BU GÜNLERDE METİN OKTAY’I ÖZLÜYORUM BİLİYOR MUSUNUZ?

Bu günlerde Metin Oktay’ı özlüyorum biliyor musunuz? Zaten Galatasaray ne zaman kötü gitse tribünler onun adına şarkılar yazar ve söyler…

Yine kötü bizim takım. Hem rahmetli Metin Oktay’ın ölüm yıldönümü bugün hem de Gaziantep ile maçımız vardı. Hem merhumu andık hem maçı izledik. Ama takım o kadar kötü idi ki1-0 yenmemize nerede ise sevinecektik. Halbuki bu takımın böyle mi oynaması gerekir.

Yıllardır transfer transfer… Hocaların en iyisi ama sonuç ortada.

Geçen ayda yazdım. Eksik bir şeyler olduğunu. Tabii ki Hakan Şükür bu takımda 100 sene oynayamayacaktı. Tabii ki Hasan Şaş futbolu bir gün bırakacaktı. Ama yönetim bu iki kıdemli ve takım ruhu oluşturan futbolcularımızın yerini bir şekilde doldurmalı idi. Bu illaki futbolcu olarak da olmayabilirdi. Ama menajer, ama futbol şube sorumlusu olur. Bir şekilde bu boşluk doldurulmalı idi. Zaten yöneticilik başarısı da budur…

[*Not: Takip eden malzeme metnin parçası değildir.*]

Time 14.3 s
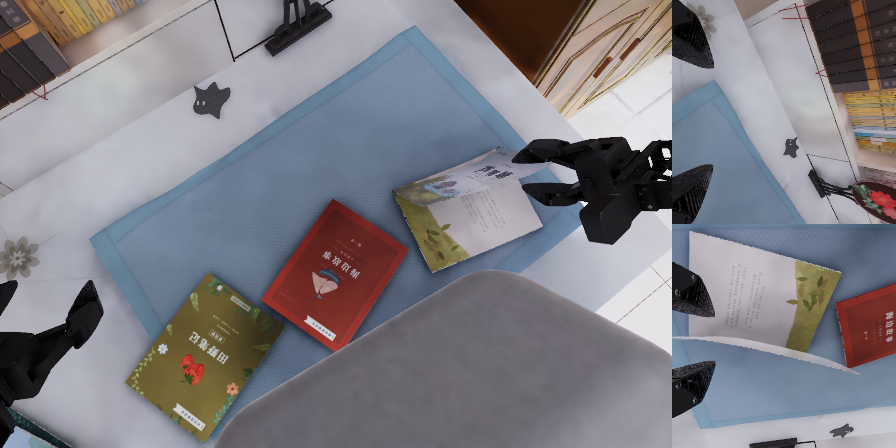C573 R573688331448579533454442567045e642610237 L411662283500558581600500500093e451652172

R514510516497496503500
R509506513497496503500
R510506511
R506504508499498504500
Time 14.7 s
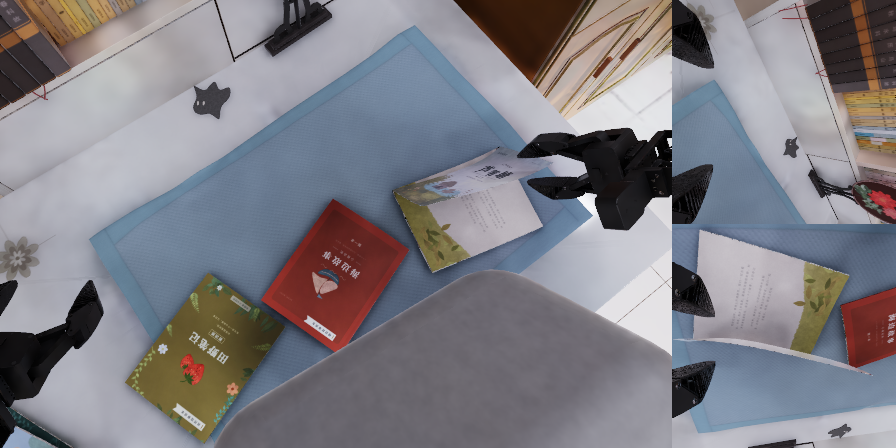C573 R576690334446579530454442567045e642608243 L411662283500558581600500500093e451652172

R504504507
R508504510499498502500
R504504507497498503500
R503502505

Yoksa Galatasaray’ın kadrosu bu lig yeterlidir. Her mevkii için 2 as adam vardır. Yabancıları iyidir. Ama takım ruhunu Sayın Adnan Polat mutlaka sağlamalıdır. Zaten birkaç gündür duyduğum – okuduğum da bu yönde. Bu arada geçde olsa Misimoviç transferini bitirdiği için yönetime tebrikler. Hoş biraz geç kaldılar. Avrupa’dan elenmemizi beklediler herhalde. Ama ne yapalım buna da şükür. Insua’da sakatlık ve formsuzluklar sebebi ile devamlı takımdan eksik kalan Hakan Balta ve Çağlar Birinci’ye takviye olarak alındı sanırım. Buda mantıklı bir transfer. Ancak takım ruhu olmadıkça hiçbir transfer bizi neticeye götürmeyecektir. Zira Misimoviç’de Wolsburg’da bir takım oyuncusu idi.